Sentences couperets, images éblouissantes, récits envoûtants comme des films, l’œuvre de Rodanski traduit une irréductibilité de l’être cautionnée par une existence marquée par tous les refus, y compris celui de l’existence même (« la vie, cette propagande pour le suicide », peut-on lire dans un de ses journaux). Son acceptation de la folie, que seule la légèreté pourrait faire passer pour volontaire, s’inscrit dans une détermination mystérieuse à ne vivre que ce qu’il était. Cette détermination se lit en filigrane de tous ses écrits, et c’est bien pourquoi la figure de Rodanski peut apparaître comme un recours et un secours dans un monde où, comme disait Artaud, « c’est la vie elle-même qui s’en va ».

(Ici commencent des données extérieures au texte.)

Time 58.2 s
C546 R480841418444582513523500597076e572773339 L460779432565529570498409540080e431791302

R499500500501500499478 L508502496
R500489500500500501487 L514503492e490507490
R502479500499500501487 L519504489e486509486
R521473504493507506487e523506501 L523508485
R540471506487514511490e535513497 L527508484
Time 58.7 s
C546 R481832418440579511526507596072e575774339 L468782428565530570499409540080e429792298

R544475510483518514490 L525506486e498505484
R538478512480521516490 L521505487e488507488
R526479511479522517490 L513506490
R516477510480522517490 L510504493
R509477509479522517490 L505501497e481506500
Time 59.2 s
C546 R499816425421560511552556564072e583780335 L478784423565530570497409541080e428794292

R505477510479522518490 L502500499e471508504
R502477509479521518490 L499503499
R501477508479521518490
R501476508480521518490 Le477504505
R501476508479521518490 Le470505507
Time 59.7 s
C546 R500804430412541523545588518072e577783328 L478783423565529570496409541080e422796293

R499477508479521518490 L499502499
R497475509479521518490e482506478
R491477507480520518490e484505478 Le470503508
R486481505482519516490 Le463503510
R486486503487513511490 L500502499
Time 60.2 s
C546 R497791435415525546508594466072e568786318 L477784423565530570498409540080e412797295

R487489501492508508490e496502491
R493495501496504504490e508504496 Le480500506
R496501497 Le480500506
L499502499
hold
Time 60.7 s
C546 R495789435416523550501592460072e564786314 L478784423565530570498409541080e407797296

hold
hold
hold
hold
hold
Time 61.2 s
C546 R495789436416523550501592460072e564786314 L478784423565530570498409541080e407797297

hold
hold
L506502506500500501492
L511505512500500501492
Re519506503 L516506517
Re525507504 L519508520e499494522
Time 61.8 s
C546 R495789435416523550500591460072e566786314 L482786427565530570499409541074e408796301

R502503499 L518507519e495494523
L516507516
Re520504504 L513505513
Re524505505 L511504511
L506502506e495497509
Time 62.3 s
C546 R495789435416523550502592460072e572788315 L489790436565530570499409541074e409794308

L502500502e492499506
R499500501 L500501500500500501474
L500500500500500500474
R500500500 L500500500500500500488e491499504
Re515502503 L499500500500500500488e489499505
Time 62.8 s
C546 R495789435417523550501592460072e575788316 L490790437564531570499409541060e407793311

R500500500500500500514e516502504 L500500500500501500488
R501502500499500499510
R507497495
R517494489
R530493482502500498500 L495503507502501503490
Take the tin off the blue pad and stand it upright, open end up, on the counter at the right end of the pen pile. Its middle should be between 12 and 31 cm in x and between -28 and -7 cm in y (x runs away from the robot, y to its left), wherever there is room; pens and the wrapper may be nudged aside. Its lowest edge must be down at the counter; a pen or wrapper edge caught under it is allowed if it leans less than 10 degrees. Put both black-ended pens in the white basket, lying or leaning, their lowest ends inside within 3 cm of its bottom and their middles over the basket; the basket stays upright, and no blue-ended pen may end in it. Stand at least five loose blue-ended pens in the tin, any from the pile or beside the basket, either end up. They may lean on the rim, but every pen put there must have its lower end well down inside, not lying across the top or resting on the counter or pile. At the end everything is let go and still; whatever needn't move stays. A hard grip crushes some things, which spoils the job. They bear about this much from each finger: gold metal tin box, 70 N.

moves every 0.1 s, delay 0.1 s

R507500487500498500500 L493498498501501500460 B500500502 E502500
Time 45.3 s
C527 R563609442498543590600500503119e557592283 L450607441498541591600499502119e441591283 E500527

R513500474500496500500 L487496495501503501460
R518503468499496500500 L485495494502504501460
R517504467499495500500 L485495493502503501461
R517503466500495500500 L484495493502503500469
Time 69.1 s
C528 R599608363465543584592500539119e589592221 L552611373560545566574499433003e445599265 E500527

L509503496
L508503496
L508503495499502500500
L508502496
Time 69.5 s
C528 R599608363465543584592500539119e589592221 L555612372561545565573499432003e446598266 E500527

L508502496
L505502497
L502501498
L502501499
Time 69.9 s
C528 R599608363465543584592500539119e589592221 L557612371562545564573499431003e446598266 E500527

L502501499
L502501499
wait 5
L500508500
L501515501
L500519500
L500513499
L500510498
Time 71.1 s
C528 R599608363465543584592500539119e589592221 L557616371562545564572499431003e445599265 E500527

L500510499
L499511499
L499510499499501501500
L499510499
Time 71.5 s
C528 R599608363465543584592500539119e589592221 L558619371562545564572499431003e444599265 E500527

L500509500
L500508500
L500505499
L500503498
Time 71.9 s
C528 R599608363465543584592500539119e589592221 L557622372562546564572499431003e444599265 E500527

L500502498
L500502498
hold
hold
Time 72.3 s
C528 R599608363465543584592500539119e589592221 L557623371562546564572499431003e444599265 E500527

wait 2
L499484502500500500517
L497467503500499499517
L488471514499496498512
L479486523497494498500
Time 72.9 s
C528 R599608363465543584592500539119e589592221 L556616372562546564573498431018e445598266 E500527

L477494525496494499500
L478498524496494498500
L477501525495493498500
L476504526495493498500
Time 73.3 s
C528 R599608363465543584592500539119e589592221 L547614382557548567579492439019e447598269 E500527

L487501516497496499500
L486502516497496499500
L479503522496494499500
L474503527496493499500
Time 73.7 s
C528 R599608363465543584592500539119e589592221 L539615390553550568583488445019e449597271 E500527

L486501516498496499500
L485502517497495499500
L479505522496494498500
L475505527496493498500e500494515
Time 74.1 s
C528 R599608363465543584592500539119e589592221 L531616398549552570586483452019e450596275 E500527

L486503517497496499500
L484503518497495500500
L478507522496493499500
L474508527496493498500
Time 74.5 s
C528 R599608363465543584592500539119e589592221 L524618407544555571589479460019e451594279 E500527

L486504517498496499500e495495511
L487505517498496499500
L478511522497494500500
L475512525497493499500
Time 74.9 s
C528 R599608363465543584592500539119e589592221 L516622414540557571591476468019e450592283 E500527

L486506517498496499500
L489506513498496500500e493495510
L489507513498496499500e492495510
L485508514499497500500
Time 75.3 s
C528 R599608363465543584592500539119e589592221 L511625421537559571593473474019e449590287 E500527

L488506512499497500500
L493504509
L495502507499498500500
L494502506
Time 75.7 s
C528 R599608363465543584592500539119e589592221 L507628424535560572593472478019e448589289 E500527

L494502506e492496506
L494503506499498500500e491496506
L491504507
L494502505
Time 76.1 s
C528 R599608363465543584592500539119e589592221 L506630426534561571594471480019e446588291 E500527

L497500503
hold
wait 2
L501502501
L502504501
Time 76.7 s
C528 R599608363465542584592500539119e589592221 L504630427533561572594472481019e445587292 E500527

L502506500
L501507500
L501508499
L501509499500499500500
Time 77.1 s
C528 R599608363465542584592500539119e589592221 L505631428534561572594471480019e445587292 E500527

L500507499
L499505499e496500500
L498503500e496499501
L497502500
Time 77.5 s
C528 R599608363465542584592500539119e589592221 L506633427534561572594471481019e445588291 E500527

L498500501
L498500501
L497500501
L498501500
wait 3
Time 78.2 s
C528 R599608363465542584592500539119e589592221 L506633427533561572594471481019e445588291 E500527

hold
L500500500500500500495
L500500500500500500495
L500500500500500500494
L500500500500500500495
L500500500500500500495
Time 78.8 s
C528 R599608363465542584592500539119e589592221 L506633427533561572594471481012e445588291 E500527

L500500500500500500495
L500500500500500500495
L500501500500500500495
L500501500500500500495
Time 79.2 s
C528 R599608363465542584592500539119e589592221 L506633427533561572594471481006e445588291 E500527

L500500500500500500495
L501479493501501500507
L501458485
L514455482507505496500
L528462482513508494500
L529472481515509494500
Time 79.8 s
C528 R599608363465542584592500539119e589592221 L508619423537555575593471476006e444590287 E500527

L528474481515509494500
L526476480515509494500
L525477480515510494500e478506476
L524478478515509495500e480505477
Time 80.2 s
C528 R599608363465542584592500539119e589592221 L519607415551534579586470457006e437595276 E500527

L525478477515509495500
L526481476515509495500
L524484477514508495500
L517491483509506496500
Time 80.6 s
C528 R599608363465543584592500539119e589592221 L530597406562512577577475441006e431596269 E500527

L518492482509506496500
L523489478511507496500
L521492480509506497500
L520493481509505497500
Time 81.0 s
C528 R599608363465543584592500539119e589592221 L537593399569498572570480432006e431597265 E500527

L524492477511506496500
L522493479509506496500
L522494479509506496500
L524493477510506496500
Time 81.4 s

Ainsi s’explique peut-être le succès (n’exagérons rien, mais…) du recueil Je suis parfois cet homme, réimprimé trois mois après sa première édition ! Comme si le monde se rendait compte tout d’un coup, dans le chahut et le chaos ambiants, qu’il avait besoin de la parole vraie, de la geste haute de cet homme perdu que fut Stanislas Rodanski.
François-René Simon
- Première page de "A l’ombre des Ailes" (BLJD)
- Page de "Substance 13" (BLJD)
- Dessin (BLJD)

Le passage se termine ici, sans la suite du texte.